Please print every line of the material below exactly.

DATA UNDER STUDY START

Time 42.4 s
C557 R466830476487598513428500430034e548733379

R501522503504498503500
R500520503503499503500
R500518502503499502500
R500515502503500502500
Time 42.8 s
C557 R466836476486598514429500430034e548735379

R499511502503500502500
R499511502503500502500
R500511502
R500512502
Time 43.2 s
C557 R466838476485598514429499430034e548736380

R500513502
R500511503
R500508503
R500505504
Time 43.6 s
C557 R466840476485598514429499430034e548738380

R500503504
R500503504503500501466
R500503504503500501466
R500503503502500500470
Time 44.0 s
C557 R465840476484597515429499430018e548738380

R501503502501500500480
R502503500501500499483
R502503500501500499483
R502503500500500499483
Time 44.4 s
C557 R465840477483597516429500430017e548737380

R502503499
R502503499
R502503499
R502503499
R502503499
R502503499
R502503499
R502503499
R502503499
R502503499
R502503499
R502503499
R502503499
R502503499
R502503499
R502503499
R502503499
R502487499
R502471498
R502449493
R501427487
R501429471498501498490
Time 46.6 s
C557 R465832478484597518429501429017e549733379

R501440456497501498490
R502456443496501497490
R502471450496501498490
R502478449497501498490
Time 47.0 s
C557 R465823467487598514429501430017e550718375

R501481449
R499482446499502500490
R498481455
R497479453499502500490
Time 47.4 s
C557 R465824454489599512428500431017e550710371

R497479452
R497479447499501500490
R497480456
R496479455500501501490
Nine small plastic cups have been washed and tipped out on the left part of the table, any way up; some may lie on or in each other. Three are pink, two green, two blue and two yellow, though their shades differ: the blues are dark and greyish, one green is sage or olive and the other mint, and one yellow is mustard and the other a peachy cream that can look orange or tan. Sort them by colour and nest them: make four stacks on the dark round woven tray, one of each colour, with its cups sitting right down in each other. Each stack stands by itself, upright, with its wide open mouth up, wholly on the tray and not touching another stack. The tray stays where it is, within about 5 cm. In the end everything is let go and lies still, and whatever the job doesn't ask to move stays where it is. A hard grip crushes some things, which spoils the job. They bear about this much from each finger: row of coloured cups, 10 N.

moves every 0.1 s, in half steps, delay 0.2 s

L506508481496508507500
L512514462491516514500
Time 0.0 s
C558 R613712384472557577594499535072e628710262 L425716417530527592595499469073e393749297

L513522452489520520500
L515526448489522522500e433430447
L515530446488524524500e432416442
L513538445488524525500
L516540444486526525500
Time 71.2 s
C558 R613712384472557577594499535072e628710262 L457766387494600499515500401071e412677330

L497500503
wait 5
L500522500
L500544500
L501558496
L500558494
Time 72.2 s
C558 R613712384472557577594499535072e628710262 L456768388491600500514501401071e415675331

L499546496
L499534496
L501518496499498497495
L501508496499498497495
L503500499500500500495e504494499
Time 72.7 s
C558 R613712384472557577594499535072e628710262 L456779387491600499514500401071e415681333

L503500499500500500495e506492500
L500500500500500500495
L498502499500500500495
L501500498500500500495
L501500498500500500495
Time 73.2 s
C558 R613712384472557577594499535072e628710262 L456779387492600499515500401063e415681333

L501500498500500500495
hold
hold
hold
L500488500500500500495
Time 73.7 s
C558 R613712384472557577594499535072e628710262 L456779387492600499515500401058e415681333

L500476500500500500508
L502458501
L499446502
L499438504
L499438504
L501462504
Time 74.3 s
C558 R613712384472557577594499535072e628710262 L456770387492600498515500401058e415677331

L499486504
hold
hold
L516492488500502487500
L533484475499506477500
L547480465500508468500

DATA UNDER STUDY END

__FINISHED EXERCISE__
Time 42.4 s
C557 R466830476487598513428500430034e548733379

R501522503504498503500
R500520503503499503500
R500518502503499502500
R500515502503500502500
Time 42.8 s
C557 R466836476486598514429500430034e548735379

R499511502503500502500
R499511502503500502500
R500511502
R500512502
Time 43.2 s
C557 R466838476485598514429499430034e548736380

R500513502
R500511503
R500508503
R500505504
Time 43.6 s
C557 R466840476485598514429499430034e548738380

R500503504
R500503504503500501466
R500503504503500501466
R500503503502500500470
Time 44.0 s
C557 R465840476484597515429499430018e548738380

R501503502501500500480
R502503500501500499483
R502503500501500499483
R502503500500500499483
Time 44.4 s
C557 R465840477483597516429500430017e548737380

R502503499
R502503499
R502503499
R502503499
R502503499
R502503499
R502503499
R502503499
R502503499
R502503499
R502503499
R502503499
R502503499
R502503499
R502503499
R502503499
R502503499
R502487499
R502471498
R502449493
R501427487
R501429471498501498490
Time 46.6 s
C557 R465832478484597518429501429017e549733379

R501440456497501498490
R502456443496501497490
R502471450496501498490
R502478449497501498490
Time 47.0 s
C557 R465823467487598514429501430017e550718375

R501481449
R499482446499502500490
R498481455
R497479453499502500490
Time 47.4 s
C557 R465824454489599512428500431017e550710371

R497479452
R497479447499501500490
R497480456
R496479455500501501490
Nine small plastic cups have been washed and tipped out on the left part of the table, any way up; some may lie on or in each other. Three are pink, two green, two blue and two yellow, though their shades differ: the blues are dark and greyish, one green is sage or olive and the other mint, and one yellow is mustard and the other a peachy cream that can look orange or tan. Sort them by colour and nest them: make four stacks on the dark round woven tray, one of each colour, with its cups sitting right down in each other. Each stack stands by itself, upright, with its wide open mouth up, wholly on the tray and not touching another stack. The tray stays where it is, within about 5 cm. In the end everything is let go and lies still, and whatever the job doesn't ask to move stays where it is. A hard grip crushes some things, which spoils the job. They bear about this much from each finger: row of coloured cups, 10 N.

moves every 0.1 s, in half steps, delay 0.2 s

L506508481496508507500
L512514462491516514500
Time 0.0 s
C558 R613712384472557577594499535072e628710262 L425716417530527592595499469073e393749297

L513522452489520520500
L515526448489522522500e433430447
L515530446488524524500e432416442
L513538445488524525500
L516540444486526525500
Time 71.2 s
C558 R613712384472557577594499535072e628710262 L457766387494600499515500401071e412677330

L497500503
wait 5
L500522500
L500544500
L501558496
L500558494
Time 72.2 s
C558 R613712384472557577594499535072e628710262 L456768388491600500514501401071e415675331

L499546496
L499534496
L501518496499498497495
L501508496499498497495
L503500499500500500495e504494499
Time 72.7 s
C558 R613712384472557577594499535072e628710262 L456779387491600499514500401071e415681333

L503500499500500500495e506492500
L500500500500500500495
L498502499500500500495
L501500498500500500495
L501500498500500500495
Time 73.2 s
C558 R613712384472557577594499535072e628710262 L456779387492600499515500401063e415681333

L501500498500500500495
hold
hold
hold
L500488500500500500495
Time 73.7 s
C558 R613712384472557577594499535072e628710262 L456779387492600499515500401058e415681333

L500476500500500500508
L502458501
L499446502
L499438504
L499438504
L501462504
Time 74.3 s
C558 R613712384472557577594499535072e628710262 L456770387492600498515500401058e415677331

L499486504
hold
hold
L516492488500502487500
L533484475499506477500
L547480465500508468500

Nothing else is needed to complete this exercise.